Research Group Epidemiology of Chronic Diseases, Institute of Community Medicine, UiT the Arctic University of Norway, Tromsø, Norway.
Acta Obstet Gynecol Scand. 2022 Jun;101(6):581-588. doi: 10.1111/aogs.14276. Epub 2021 Oct 26.
There are major controversies in screening for gestational diabetes mellitus (GDM). The present study evaluates the impact of the 2017 revised guidelines for GDM screening and a changed definition of GDM in Norway.
We used a case-series design and included women with no pre-pregnancy diabetes mellitus, who gave birth after gestational week 29 to a singleton fetus at the University Hospital of North Norway, Tromsø, or at a local maternity ward in Troms county, during the first 6 months of 2013 (before group, n = 676) and 2018 (after group, n = 673). Data were collected from antenatal records, maternal health information sheets, and electronic medical records (Partus). We assessed the screening criteria age, parity, pre-pregnancy BMI, and ethnicity. Primary outcomes were change in size of the population eligible for GDM screening, screening adherence, and prevalence of GDM, and follow up of GDM (treatment and obstetric risk assessment at gestational week 36). Statistical analyses were done using IBM SPSS with chi-squared test. A p value less than 0.05 was considered statistically significant.
The proportion of women eligible for GDM screening increased from 46.4% in the before group to 67.6% in the after group (+45%) (p < 0.01). However, screening adherence among eligible women was only 28.3% and 49.2% in the before and after groups, respectively (p < 0.01). Among screened women, 16.9% (15/89) and 10.7% (24/224), respectively, were diagnosed with GDM, resulting in an overall estimated prevalence of 2.2% (15/676) and 3.6% (24/673). Among women diagnosed with GDM, 13.3% received no follow up in 2013 and this proportion was 20.8% in 2018. The remaining women underwent obstetric risk assessment at gestational week 36 as advised in the guidelines.
The introduction of broader screening criteria and a more liberal case definition increased the population eligible for GDM screening by 45%. The higher proportion of women screened resulted in an insignificant higher prevalence of GDM. Screening adherence was poor in both study groups. Stakeholders for obstetric care need to consolidate quality measures and revisit the screening algorithm.

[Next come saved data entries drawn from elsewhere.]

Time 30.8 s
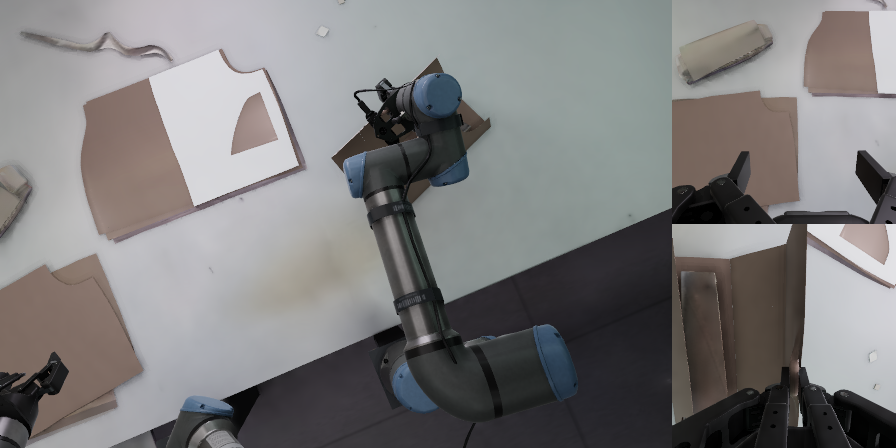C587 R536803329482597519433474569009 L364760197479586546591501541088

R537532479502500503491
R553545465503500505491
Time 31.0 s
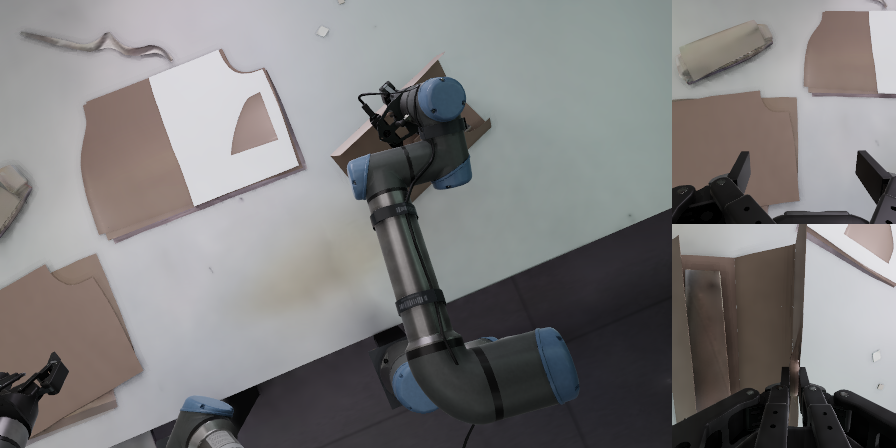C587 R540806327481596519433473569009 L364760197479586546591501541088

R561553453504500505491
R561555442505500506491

妊娠期糖尿病(GDM)的筛查存在重大争议。本研究评估了 2017 年 GDM 筛查修订指南和挪威 GDM 定义变化的影响。
我们采用病例系列设计,纳入了 2013 年 6 个月内在北挪威特罗姆瑟大学医院或特罗姆瑟县当地产科病房分娩、无孕前糖尿病的单胎孕妇,妊娠 29 周后至分娩(前组,n=676)和 2018 年(后组,n=673)。数据来自产前记录、产妇健康信息表和电子病历(Partus)。我们评估了筛查标准年龄、产次、孕前 BMI 和种族。主要结局是符合 GDM 筛查条件的人群规模变化、筛查依从性和 GDM 患病率以及 GDM 的随访(治疗和妊娠 36 周时的产科风险评估)。使用 IBM SPSS 进行统计分析,卡方检验。p 值<0.05 被认为具有统计学意义。
符合 GDM 筛查条件的女性比例从前组的 46.4%增加到后组的 67.6%(增加 45%)(p<0.01)。然而,符合条件的女性中筛查依从性仅为前组的 28.3%和后组的 49.2%(p<0.01)。在筛查的女性中,分别有 16.9%(15/89)和 10.7%(24/224)被诊断为 GDM,导致总体估计患病率分别为 2.2%(15/676)和 3.6%(24/673)。在诊断为 GDM 的女性中,2013 年有 13.3%的女性未接受随访,而 2018 年这一比例为 20.8%。其余女性按照指南建议在妊娠 36 周时进行产科风险评估。
更广泛的筛查标准和更宽松的病例定义的引入使符合 GDM 筛查条件的人群增加了 45%。更多女性接受筛查导致 GDM 的患病率略有升高。两个研究组的筛查依从性都很差。产科护理利益相关者需要整合质量措施并重新审视筛查算法。